We continue to rework our archive and documentation which this year has resulted in a number of new outputs including a new video of The Gift which can be viewed online here.

A major victory as the year ends: British courts order Tate to disclose BP sponsorship figures

On 22 December 2014 an Information Rights Decision of the First Tier Tribunal of the UK court declared: “Tate shall disclose within 35 days from the date of this decision the BP sponsorship figures from 1990 to 2006 inclusive”.Tate Redaction

Liberate Tate has been among the groups calling for this transparency. The Freedom of Information court ruling comes after a three-year legal fight that began with Tate’s refusal to disclose sponsorship information requested by a Liberate Tate member in December 2011. The case was taken up by Request Initiative, working with campaign group Platform, and law firm Leigh Day resulting in a major legal victory for the movement to break support of fossil fuel companies by public cultural institutions in a time of climate change.

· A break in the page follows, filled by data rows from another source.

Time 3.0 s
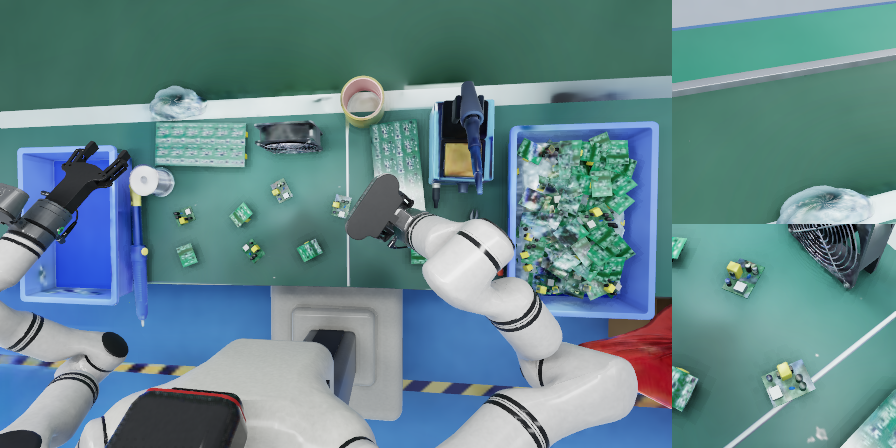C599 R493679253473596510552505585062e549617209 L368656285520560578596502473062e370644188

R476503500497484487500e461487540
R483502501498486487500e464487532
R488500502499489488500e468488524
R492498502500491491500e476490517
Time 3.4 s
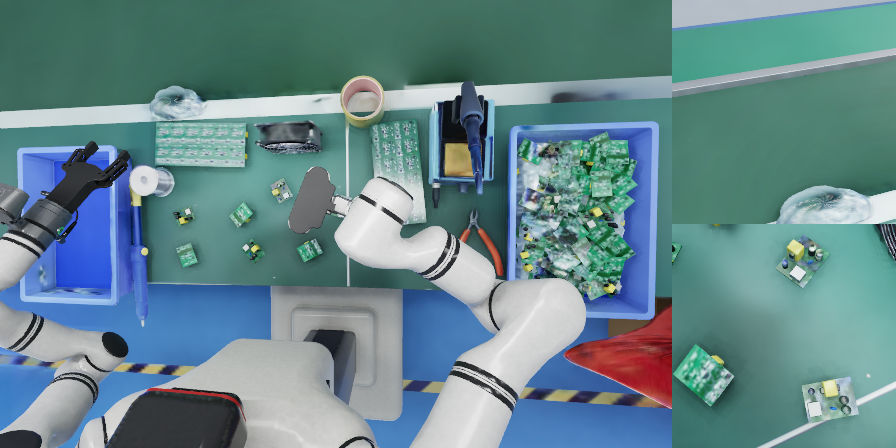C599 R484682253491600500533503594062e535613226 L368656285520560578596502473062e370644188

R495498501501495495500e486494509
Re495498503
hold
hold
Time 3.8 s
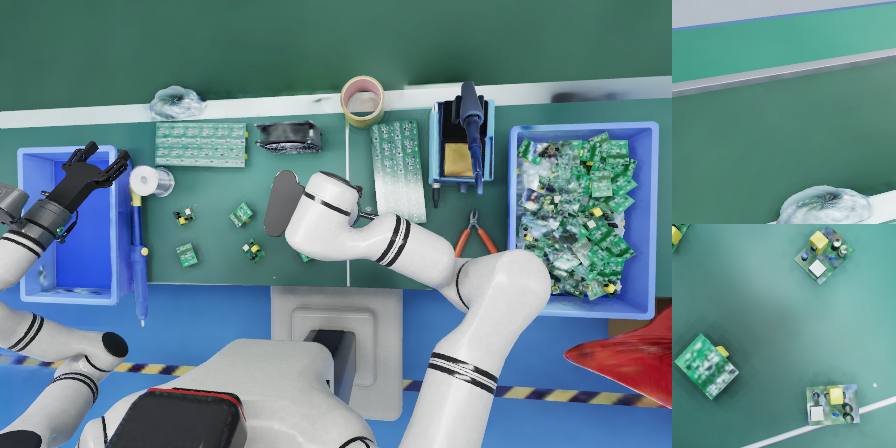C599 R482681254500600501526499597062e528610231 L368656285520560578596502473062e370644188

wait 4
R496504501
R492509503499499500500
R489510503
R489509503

Tate could appeal the Tribunal’s decision in January. The art museum would be wise not to – it’s time for payments to public institutions by oil companies to be in the open.

2015 – a big year for ending oil sponsorship of public arts and culture   

2014 has proved to be yet another year of building momentum to end oil sponsorship of public culture with performances, protest, campaign actions and outreach of many groups advancing the cause with a backdrop of debate on and in the arts about ethics and corporate funding.

The context has also included the rise of the divestment movement with ever more public institutions reviewing their backing of the fossil fuel industry and breaking away from it.

In 2015 the effort to end oil sponsorship of the arts intensifies still further as a critical phase is entered.

Whilst the £10 million arts sponsorship deal by BP with four of London’s major arts institutions – Tate, Royal Opera House,  British Museum and National Portrait Gallery – goes into early 2017, the processes for renewal of the sponsorship deal are gearing up. At the 2014 Tate Members AGM where BP dominated the agenda yet again Tate Director Nick Serota said the relationship would be reviewed in 2016. That makes 2015 a critical year.

Liberate Tate donated a print to Tate Members for the Members Room at the 2014 AGM in December

Liberate Tate donated a print to Tate Members for the Members Room at the 2014 AGM in December

Those working to get oil out of the arts have many challenges ahead. Yet the window for change is opening: the right pressure can mean decisions are made for cultural institutions to break free of Big Oil.

2015 will see the issue of climate change come into the mainstream spotlight again with renewed intensity as large-scale mass-mobilisation campaigns build for substantive political action and ambition at COP-UNFCCC in Paris in December.

The message is clear – no new deal between public cultural institutions and BP. The public arts and culture sector should be part of the solution on climate change not part of the problem.

Thanks to everyone who supported Liberate Tate in 2014 – we look forward to connecting with you in 2015 as the movement to free art from oil grows.

We have a number of performances under development … watch this space!